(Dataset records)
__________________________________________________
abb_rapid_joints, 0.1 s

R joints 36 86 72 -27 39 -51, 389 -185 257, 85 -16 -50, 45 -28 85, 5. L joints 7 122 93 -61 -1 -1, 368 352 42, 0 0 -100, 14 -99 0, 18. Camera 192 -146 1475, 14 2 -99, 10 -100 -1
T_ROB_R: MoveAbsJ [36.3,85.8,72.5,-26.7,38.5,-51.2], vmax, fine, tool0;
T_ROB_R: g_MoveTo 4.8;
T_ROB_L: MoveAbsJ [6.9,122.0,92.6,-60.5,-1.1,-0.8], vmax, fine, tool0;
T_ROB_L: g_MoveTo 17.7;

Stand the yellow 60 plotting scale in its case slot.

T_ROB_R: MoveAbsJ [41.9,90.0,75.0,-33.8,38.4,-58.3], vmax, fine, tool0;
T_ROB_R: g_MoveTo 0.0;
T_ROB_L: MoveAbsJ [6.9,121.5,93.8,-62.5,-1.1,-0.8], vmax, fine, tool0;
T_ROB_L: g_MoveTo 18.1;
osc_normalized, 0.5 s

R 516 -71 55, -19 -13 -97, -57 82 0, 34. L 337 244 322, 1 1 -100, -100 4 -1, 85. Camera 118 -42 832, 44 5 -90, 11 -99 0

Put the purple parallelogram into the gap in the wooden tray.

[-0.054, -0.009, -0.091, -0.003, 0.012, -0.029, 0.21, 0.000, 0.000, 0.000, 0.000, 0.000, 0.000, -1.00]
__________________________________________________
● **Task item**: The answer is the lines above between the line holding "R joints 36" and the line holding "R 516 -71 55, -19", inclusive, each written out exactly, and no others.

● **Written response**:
R joints 36 86 72 -27 39 -51, 389 -185 257, 85 -16 -50, 45 -28 85, 5. L joints 7 122 93 -61 -1 -1, 368 352 42, 0 0 -100, 14 -99 0, 18. Camera 192 -146 1475, 14 2 -99, 10 -100 -1
T_ROB_R: MoveAbsJ [36.3,85.8,72.5,-26.7,38.5,-51.2], vmax, fine, tool0;
T_ROB_R: g_MoveTo 4.8;
T_ROB_L: MoveAbsJ [6.9,122.0,92.6,-60.5,-1.1,-0.8], vmax, fine, tool0;
T_ROB_L: g_MoveTo 17.7;

Stand the yellow 60 plotting scale in its case slot.

T_ROB_R: MoveAbsJ [41.9,90.0,75.0,-33.8,38.4,-58.3], vmax, fine, tool0;
T_ROB_R: g_MoveTo 0.0;
T_ROB_L: MoveAbsJ [6.9,121.5,93.8,-62.5,-1.1,-0.8], vmax, fine, tool0;
T_ROB_L: g_MoveTo 18.1;
osc_normalized, 0.5 s

R 516 -71 55, -19 -13 -97, -57 82 0, 34. L 337 244 322, 1 1 -100, -100 4 -1, 85. Camera 118 -42 832, 44 5 -90, 11 -99 0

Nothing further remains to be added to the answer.